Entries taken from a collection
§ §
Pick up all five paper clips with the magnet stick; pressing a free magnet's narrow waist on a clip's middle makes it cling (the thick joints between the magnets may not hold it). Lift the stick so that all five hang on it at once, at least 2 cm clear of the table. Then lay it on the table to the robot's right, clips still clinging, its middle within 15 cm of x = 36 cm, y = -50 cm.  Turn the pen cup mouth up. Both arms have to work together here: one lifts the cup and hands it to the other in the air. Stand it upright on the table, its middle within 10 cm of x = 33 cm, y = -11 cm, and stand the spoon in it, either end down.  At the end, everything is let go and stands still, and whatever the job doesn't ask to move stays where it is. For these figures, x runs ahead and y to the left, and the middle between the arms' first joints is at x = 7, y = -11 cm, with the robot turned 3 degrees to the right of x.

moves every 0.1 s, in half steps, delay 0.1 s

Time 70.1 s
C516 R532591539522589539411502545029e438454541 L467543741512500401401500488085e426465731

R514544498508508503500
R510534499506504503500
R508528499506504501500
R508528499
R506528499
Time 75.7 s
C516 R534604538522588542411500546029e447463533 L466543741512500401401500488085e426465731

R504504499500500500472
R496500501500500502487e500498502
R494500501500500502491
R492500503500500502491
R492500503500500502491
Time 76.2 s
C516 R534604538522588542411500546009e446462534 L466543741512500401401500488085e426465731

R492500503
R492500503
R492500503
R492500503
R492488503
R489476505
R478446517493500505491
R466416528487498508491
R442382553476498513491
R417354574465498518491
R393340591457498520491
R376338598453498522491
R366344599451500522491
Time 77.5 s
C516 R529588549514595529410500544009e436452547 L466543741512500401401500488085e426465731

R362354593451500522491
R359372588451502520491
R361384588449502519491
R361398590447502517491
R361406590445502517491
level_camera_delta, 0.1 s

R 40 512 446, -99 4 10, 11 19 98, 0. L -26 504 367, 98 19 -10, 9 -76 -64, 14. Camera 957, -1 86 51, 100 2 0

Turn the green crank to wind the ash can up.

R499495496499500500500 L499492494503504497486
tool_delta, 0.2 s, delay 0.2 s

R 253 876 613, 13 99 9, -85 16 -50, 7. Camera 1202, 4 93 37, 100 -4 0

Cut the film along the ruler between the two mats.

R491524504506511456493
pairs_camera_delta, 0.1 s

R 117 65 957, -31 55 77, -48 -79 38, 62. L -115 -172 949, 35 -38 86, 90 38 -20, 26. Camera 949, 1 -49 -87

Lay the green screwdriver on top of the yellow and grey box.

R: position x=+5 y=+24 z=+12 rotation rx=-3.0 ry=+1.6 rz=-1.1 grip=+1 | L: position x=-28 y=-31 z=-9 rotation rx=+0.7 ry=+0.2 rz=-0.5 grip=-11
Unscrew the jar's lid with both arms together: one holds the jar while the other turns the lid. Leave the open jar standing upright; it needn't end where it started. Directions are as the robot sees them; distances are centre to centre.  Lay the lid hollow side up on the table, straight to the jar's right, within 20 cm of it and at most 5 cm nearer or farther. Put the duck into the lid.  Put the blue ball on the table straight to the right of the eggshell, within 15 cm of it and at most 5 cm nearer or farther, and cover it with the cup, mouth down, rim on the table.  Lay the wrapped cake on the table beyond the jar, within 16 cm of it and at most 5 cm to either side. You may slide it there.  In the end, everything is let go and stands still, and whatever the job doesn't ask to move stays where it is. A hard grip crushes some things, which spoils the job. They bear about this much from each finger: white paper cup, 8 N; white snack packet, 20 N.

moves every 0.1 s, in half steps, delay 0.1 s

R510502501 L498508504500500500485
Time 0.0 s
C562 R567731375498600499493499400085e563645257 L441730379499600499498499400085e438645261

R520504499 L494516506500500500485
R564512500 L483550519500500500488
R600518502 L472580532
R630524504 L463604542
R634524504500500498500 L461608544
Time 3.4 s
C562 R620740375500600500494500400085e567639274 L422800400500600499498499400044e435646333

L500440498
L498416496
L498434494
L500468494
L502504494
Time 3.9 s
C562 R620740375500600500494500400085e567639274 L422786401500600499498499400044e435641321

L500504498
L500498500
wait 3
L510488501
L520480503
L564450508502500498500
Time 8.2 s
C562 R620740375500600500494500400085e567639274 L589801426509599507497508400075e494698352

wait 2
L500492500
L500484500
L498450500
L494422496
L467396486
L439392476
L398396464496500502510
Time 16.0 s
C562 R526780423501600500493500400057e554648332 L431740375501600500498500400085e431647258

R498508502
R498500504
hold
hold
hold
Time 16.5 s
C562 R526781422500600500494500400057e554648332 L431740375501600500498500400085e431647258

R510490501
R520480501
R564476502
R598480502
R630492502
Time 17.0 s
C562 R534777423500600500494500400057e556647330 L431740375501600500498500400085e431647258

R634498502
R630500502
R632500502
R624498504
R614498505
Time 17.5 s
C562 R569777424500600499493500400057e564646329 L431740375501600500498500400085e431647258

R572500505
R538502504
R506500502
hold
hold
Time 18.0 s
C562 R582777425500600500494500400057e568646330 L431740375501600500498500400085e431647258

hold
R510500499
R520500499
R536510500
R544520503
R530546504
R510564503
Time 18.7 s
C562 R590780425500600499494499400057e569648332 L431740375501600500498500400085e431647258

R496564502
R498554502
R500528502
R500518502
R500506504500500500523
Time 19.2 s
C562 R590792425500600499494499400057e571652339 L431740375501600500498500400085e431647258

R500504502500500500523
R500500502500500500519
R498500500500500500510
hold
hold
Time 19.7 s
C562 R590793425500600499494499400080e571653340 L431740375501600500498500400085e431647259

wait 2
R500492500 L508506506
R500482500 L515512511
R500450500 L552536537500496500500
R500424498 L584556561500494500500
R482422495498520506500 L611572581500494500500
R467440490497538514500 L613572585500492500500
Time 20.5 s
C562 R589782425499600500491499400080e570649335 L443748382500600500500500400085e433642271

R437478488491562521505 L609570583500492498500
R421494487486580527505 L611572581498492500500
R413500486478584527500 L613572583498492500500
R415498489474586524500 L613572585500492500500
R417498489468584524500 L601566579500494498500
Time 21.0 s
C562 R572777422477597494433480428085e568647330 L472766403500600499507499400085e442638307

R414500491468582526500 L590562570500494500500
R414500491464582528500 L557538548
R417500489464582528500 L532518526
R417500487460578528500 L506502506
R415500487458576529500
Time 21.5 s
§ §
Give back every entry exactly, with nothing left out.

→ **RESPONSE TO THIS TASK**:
Pick up all five paper clips with the magnet stick; pressing a free magnet's narrow waist on a clip's middle makes it cling (the thick joints between the magnets may not hold it). Lift the stick so that all five hang on it at once, at least 2 cm clear of the table. Then lay it on the table to the robot's right, clips still clinging, its middle within 15 cm of x = 36 cm, y = -50 cm.  Turn the pen cup mouth up. Both arms have to work together here: one lifts the cup and hands it to the other in the air. Stand it upright on the table, its middle within 10 cm of x = 33 cm, y = -11 cm, and stand the spoon in it, either end down.  At the end, everything is let go and stands still, and whatever the job doesn't ask to move stays where it is. For these figures, x runs ahead and y to the left, and the middle between the arms' first joints is at x = 7, y = -11 cm, with the robot turned 3 degrees to the right of x.

moves every 0.1 s, in half steps, delay 0.1 s

Time 70.1 s
C516 R532591539522589539411502545029e438454541 L467543741512500401401500488085e426465731

R514544498508508503500
R510534499506504503500
R508528499506504501500
R508528499
R506528499
Time 75.7 s
C516 R534604538522588542411500546029e447463533 L466543741512500401401500488085e426465731

R504504499500500500472
R496500501500500502487e500498502
R494500501500500502491
R492500503500500502491
R492500503500500502491
Time 76.2 s
C516 R534604538522588542411500546009e446462534 L466543741512500401401500488085e426465731

R492500503
R492500503
R492500503
R492500503
R492488503
R489476505
R478446517493500505491
R466416528487498508491
R442382553476498513491
R417354574465498518491
R393340591457498520491
R376338598453498522491
R366344599451500522491
Time 77.5 s
C516 R529588549514595529410500544009e436452547 L466543741512500401401500488085e426465731

R362354593451500522491
R359372588451502520491
R361384588449502519491
R361398590447502517491
R361406590445502517491
level_camera_delta, 0.1 s

R 40 512 446, -99 4 10, 11 19 98, 0. L -26 504 367, 98 19 -10, 9 -76 -64, 14. Camera 957, -1 86 51, 100 2 0

Turn the green crank to wind the ash can up.

R499495496499500500500 L499492494503504497486
tool_delta, 0.2 s, delay 0.2 s

R 253 876 613, 13 99 9, -85 16 -50, 7. Camera 1202, 4 93 37, 100 -4 0

Cut the film along the ruler between the two mats.

R491524504506511456493
pairs_camera_delta, 0.1 s

R 117 65 957, -31 55 77, -48 -79 38, 62. L -115 -172 949, 35 -38 86, 90 38 -20, 26. Camera 949, 1 -49 -87

Lay the green screwdriver on top of the yellow and grey box.

R: position x=+5 y=+24 z=+12 rotation rx=-3.0 ry=+1.6 rz=-1.1 grip=+1 | L: position x=-28 y=-31 z=-9 rotation rx=+0.7 ry=+0.2 rz=-0.5 grip=-11
Unscrew the jar's lid with both arms together: one holds the jar while the other turns the lid. Leave the open jar standing upright; it needn't end where it started. Directions are as the robot sees them; distances are centre to centre.  Lay the lid hollow side up on the table, straight to the jar's right, within 20 cm of it and at most 5 cm nearer or farther. Put the duck into the lid.  Put the blue ball on the table straight to the right of the eggshell, within 15 cm of it and at most 5 cm nearer or farther, and cover it with the cup, mouth down, rim on the table.  Lay the wrapped cake on the table beyond the jar, within 16 cm of it and at most 5 cm to either side. You may slide it there.  In the end, everything is let go and stands still, and whatever the job doesn't ask to move stays where it is. A hard grip crushes some things, which spoils the job. They bear about this much from each finger: white paper cup, 8 N; white snack packet, 20 N.

moves every 0.1 s, in half steps, delay 0.1 s

R510502501 L498508504500500500485
Time 0.0 s
C562 R567731375498600499493499400085e563645257 L441730379499600499498499400085e438645261

R520504499 L494516506500500500485
R564512500 L483550519500500500488
R600518502 L472580532
R630524504 L463604542
R634524504500500498500 L461608544
Time 3.4 s
C562 R620740375500600500494500400085e567639274 L422800400500600499498499400044e435646333

L500440498
L498416496
L498434494
L500468494
L502504494
Time 3.9 s
C562 R620740375500600500494500400085e567639274 L422786401500600499498499400044e435641321

L500504498
L500498500
wait 3
L510488501
L520480503
L564450508502500498500
Time 8.2 s
C562 R620740375500600500494500400085e567639274 L589801426509599507497508400075e494698352

wait 2
L500492500
L500484500
L498450500
L494422496
L467396486
L439392476
L398396464496500502510
Time 16.0 s
C562 R526780423501600500493500400057e554648332 L431740375501600500498500400085e431647258

R498508502
R498500504
hold
hold
hold
Time 16.5 s
C562 R526781422500600500494500400057e554648332 L431740375501600500498500400085e431647258

R510490501
R520480501
R564476502
R598480502
R630492502
Time 17.0 s
C562 R534777423500600500494500400057e556647330 L431740375501600500498500400085e431647258

R634498502
R630500502
R632500502
R624498504
R614498505
Time 17.5 s
C562 R569777424500600499493500400057e564646329 L431740375501600500498500400085e431647258

R572500505
R538502504
R506500502
hold
hold
Time 18.0 s
C562 R582777425500600500494500400057e568646330 L431740375501600500498500400085e431647258

hold
R510500499
R520500499
R536510500
R544520503
R530546504
R510564503
Time 18.7 s
C562 R590780425500600499494499400057e569648332 L431740375501600500498500400085e431647258

R496564502
R498554502
R500528502
R500518502
R500506504500500500523
Time 19.2 s
C562 R590792425500600499494499400057e571652339 L431740375501600500498500400085e431647258

R500504502500500500523
R500500502500500500519
R498500500500500500510
hold
hold
Time 19.7 s
C562 R590793425500600499494499400080e571653340 L431740375501600500498500400085e431647259

wait 2
R500492500 L508506506
R500482500 L515512511
R500450500 L552536537500496500500
R500424498 L584556561500494500500
R482422495498520506500 L611572581500494500500
R467440490497538514500 L613572585500492500500
Time 20.5 s
C562 R589782425499600500491499400080e570649335 L443748382500600500500500400085e433642271

R437478488491562521505 L609570583500492498500
R421494487486580527505 L611572581498492500500
R413500486478584527500 L613572583498492500500
R415498489474586524500 L613572585500492500500
R417498489468584524500 L601566579500494498500
Time 21.0 s
C562 R572777422477597494433480428085e568647330 L472766403500600499507499400085e442638307

R414500491468582526500 L590562570500494500500
R414500491464582528500 L557538548
R417500489464582528500 L532518526
R417500487460578528500 L506502506
R415500487458576529500
Time 21.5 s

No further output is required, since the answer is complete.